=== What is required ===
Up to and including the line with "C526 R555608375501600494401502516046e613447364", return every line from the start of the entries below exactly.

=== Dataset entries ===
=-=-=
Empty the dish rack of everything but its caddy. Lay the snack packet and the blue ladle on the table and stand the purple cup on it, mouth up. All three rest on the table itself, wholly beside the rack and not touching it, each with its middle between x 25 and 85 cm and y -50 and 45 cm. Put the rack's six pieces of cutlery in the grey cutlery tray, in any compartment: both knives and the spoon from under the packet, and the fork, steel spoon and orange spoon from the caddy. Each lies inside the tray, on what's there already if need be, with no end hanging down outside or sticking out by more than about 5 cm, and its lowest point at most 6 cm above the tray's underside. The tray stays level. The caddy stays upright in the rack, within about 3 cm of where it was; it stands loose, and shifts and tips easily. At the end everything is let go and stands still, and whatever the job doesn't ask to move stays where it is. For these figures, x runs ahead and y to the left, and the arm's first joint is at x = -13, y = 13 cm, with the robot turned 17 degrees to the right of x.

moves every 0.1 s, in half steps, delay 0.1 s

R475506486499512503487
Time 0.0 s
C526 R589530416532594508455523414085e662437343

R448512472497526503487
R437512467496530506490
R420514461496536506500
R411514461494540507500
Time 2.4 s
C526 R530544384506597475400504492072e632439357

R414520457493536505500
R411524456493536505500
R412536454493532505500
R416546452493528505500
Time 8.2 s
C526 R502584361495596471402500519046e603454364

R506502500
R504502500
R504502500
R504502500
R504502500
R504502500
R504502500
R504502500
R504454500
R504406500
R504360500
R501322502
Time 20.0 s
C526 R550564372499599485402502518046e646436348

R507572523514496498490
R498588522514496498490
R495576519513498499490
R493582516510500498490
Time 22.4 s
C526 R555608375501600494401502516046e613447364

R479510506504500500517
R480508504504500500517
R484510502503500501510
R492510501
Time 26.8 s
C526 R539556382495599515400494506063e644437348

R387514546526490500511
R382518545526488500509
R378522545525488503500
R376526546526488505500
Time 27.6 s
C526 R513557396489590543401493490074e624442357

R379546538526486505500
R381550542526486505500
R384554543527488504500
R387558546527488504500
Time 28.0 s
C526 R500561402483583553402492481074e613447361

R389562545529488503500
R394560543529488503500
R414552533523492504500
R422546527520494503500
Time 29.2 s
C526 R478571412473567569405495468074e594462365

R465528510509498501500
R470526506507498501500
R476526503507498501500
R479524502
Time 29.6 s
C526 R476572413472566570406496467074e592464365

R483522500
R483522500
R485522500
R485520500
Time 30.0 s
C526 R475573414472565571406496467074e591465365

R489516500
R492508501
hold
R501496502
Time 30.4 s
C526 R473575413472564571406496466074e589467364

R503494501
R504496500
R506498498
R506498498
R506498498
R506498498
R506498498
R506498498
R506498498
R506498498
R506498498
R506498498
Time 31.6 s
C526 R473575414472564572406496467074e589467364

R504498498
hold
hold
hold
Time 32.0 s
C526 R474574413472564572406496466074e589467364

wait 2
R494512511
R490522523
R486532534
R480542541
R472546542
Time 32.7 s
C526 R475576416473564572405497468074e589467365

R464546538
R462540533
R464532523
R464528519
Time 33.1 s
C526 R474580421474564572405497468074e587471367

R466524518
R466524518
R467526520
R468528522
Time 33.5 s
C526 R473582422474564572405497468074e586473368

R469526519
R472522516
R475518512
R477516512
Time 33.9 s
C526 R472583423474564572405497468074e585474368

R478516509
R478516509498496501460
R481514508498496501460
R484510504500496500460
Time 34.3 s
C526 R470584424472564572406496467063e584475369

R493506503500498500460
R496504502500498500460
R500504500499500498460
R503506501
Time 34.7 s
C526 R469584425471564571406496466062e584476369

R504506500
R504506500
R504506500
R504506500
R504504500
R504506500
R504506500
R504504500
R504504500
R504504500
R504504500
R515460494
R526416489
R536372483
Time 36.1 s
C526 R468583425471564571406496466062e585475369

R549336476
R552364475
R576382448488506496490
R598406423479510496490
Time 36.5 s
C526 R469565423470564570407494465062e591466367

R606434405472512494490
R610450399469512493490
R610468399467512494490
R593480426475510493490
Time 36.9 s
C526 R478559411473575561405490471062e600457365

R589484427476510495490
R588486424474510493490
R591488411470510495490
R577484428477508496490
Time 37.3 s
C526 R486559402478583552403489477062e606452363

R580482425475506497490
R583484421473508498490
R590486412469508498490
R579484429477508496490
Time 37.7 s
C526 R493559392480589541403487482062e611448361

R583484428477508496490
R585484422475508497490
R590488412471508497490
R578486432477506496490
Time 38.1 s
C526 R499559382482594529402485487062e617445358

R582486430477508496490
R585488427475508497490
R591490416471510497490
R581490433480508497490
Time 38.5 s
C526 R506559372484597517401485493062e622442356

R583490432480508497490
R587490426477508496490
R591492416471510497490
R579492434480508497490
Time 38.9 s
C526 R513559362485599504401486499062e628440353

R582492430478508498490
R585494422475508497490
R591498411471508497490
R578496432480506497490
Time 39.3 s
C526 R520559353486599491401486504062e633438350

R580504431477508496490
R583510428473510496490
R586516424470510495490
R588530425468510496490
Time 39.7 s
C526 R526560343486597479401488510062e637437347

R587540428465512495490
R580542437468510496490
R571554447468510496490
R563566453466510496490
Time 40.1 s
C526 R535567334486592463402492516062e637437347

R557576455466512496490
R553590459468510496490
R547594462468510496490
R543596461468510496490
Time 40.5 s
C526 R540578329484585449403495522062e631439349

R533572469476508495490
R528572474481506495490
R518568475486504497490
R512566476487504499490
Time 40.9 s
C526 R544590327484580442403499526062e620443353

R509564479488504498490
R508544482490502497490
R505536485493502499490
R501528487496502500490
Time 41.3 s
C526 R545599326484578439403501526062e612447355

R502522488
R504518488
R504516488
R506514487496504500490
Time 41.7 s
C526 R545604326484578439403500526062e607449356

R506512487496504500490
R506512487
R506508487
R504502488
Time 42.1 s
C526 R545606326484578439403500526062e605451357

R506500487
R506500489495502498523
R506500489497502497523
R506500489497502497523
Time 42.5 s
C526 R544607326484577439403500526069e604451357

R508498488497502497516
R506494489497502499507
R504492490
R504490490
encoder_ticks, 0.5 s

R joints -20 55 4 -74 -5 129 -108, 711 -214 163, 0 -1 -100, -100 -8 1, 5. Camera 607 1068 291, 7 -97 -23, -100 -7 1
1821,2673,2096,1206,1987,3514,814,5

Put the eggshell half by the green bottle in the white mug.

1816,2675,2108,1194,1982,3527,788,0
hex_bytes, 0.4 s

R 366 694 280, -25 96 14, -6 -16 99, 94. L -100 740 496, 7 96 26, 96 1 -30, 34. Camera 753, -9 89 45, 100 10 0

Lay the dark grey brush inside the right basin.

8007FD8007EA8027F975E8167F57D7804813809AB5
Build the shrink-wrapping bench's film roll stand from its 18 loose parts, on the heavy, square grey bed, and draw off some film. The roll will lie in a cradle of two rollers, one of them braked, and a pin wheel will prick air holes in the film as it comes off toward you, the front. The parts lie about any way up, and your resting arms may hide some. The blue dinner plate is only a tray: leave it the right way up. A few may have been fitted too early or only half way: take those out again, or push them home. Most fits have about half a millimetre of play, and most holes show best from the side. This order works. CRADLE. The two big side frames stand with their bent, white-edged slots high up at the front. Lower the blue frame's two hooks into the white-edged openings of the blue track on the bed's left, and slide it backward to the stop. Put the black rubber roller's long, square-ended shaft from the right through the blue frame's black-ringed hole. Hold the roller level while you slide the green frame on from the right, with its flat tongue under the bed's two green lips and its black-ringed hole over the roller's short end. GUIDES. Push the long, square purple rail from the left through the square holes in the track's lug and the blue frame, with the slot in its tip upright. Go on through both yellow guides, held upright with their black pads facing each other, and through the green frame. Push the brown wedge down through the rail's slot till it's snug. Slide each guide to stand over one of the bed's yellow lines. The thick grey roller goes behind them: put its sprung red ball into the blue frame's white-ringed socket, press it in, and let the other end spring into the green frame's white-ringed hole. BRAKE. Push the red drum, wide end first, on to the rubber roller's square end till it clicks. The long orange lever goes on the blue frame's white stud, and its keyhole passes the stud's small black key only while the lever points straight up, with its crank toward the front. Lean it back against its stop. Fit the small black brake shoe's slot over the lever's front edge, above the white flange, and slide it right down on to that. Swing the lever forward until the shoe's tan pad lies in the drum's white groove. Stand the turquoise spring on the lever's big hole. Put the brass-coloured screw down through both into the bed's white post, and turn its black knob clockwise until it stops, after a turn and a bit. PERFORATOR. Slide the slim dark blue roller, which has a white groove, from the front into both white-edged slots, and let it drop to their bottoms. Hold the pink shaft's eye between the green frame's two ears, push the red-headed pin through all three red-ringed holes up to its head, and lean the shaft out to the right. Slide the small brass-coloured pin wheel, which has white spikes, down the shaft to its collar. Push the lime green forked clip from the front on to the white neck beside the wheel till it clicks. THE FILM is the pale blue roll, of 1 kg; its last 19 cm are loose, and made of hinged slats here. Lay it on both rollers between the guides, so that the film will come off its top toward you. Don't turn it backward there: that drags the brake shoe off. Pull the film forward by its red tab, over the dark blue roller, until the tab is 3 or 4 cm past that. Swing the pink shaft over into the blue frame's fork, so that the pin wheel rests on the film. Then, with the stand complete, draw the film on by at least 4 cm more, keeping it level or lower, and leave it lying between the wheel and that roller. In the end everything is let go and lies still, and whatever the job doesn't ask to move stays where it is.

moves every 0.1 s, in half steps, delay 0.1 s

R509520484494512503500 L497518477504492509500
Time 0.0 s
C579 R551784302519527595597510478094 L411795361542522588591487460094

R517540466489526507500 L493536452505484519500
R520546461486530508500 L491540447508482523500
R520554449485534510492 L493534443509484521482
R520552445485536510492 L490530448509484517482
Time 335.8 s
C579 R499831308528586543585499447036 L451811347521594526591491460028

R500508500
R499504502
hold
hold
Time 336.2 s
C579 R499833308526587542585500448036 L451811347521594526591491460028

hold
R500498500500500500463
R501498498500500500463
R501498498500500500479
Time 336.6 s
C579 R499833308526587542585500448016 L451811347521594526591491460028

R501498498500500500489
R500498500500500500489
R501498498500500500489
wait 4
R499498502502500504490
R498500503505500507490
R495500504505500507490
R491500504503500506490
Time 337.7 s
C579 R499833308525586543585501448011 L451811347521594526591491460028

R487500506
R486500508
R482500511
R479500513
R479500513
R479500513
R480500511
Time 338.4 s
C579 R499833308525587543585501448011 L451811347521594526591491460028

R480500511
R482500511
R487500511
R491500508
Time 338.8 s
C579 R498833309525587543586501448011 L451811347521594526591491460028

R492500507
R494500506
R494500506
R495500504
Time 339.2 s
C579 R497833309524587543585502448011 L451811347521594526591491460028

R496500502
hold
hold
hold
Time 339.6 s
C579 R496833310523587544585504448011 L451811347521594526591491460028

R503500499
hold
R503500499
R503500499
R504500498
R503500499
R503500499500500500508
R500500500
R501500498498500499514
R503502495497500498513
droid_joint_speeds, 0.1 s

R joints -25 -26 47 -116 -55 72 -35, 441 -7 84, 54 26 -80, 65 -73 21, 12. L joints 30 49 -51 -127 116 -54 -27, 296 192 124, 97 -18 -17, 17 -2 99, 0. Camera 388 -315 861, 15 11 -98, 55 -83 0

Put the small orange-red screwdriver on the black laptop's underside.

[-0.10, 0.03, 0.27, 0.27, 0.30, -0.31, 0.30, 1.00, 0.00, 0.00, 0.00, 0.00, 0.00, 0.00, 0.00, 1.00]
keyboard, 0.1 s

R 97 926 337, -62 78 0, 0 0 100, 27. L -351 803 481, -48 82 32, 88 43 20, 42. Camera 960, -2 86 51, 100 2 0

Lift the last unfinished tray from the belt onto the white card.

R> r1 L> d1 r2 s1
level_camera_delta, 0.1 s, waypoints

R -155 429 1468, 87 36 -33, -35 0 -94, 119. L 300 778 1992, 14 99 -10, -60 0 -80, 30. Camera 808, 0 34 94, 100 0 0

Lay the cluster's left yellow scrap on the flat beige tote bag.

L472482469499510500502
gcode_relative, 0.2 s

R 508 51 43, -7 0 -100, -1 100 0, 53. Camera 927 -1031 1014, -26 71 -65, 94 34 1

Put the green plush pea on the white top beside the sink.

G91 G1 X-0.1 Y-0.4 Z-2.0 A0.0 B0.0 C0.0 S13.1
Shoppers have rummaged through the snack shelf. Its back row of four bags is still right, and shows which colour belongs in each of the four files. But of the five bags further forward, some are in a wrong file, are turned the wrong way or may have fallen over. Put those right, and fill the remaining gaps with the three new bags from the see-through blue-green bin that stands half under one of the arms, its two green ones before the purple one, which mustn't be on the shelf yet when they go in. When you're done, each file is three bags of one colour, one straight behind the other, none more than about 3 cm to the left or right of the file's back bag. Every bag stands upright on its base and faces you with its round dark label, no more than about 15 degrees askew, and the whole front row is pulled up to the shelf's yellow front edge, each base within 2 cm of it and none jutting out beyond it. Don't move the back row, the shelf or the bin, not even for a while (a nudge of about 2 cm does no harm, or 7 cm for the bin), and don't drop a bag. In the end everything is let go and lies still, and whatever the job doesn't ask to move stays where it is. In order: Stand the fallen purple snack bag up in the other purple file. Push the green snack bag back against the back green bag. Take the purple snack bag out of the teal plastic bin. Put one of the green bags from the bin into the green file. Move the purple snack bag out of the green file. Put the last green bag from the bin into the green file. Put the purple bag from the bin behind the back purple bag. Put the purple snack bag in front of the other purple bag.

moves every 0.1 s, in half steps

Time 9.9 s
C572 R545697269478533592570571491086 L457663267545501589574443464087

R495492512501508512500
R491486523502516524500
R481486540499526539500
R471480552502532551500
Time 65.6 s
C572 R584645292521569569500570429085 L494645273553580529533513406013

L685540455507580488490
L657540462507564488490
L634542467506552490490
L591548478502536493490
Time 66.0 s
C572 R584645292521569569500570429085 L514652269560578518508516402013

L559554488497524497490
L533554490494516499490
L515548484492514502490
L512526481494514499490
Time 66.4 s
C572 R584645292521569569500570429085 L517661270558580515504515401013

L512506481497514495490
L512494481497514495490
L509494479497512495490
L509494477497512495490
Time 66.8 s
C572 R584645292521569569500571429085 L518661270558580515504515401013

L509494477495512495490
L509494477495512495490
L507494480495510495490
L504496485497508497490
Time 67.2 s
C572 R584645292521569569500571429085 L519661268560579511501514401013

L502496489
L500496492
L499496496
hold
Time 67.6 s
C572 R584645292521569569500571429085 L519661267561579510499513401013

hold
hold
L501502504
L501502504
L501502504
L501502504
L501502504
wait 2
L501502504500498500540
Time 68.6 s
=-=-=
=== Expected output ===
Empty the dish rack of everything but its caddy. Lay the snack packet and the blue ladle on the table and stand the purple cup on it, mouth up. All three rest on the table itself, wholly beside the rack and not touching it, each with its middle between x 25 and 85 cm and y -50 and 45 cm. Put the rack's six pieces of cutlery in the grey cutlery tray, in any compartment: both knives and the spoon from under the packet, and the fork, steel spoon and orange spoon from the caddy. Each lies inside the tray, on what's there already if need be, with no end hanging down outside or sticking out by more than about 5 cm, and its lowest point at most 6 cm above the tray's underside. The tray stays level. The caddy stays upright in the rack, within about 3 cm of where it was; it stands loose, and shifts and tips easily. At the end everything is let go and stands still, and whatever the job doesn't ask to move stays where it is. For these figures, x runs ahead and y to the left, and the arm's first joint is at x = -13, y = 13 cm, with the robot turned 17 degrees to the right of x.

moves every 0.1 s, in half steps, delay 0.1 s

R475506486499512503487
Time 0.0 s
C526 R589530416532594508455523414085e662437343

R448512472497526503487
R437512467496530506490
R420514461496536506500
R411514461494540507500
Time 2.4 s
C526 R530544384506597475400504492072e632439357

R414520457493536505500
R411524456493536505500
R412536454493532505500
R416546452493528505500
Time 8.2 s
C526 R502584361495596471402500519046e603454364

R506502500
R504502500
R504502500
R504502500
R504502500
R504502500
R504502500
R504502500
R504454500
R504406500
R504360500
R501322502
Time 20.0 s
C526 R550564372499599485402502518046e646436348

R507572523514496498490
R498588522514496498490
R495576519513498499490
R493582516510500498490
Time 22.4 s
C526 R555608375501600494401502516046e613447364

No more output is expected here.